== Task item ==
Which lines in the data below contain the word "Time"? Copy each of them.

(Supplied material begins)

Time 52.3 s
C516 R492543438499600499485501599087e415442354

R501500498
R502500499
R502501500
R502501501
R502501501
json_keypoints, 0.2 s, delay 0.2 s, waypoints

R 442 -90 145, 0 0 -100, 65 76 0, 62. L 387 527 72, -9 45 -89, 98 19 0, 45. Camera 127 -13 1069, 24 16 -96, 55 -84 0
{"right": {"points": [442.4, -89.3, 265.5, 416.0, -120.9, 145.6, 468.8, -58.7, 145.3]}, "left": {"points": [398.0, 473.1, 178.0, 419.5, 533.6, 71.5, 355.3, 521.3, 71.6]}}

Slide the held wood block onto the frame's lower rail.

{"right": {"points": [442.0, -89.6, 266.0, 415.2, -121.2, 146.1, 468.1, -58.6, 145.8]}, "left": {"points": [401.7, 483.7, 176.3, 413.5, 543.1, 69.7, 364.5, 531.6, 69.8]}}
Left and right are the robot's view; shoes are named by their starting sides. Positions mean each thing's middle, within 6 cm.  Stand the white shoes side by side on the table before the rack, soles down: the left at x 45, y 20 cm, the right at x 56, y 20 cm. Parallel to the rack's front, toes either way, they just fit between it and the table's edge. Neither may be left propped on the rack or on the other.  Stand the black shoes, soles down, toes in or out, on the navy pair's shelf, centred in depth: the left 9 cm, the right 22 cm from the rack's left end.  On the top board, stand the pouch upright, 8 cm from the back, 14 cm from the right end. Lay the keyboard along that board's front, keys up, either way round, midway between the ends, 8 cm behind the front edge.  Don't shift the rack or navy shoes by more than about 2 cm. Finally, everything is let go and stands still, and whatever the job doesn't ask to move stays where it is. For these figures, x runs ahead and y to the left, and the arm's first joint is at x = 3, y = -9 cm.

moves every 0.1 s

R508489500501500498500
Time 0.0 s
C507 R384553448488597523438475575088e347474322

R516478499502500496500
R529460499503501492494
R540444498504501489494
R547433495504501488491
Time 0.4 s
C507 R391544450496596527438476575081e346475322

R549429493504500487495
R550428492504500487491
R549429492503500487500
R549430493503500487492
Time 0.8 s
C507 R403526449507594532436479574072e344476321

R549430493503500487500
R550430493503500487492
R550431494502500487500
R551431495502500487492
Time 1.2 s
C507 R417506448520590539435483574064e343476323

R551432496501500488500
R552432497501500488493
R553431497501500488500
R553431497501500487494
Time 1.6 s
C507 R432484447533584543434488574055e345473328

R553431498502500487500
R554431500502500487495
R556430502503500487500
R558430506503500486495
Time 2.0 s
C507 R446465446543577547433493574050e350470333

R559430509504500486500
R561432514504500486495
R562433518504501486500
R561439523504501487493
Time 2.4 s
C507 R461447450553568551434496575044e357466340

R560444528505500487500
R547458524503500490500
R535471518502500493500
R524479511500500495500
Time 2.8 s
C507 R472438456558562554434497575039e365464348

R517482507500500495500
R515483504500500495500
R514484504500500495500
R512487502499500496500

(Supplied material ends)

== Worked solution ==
Time 52.3 s
Time 0.0 s
Time 0.4 s
Time 0.8 s
Time 1.2 s
Time 1.6 s
Time 2.0 s
Time 2.4 s
Time 2.8 s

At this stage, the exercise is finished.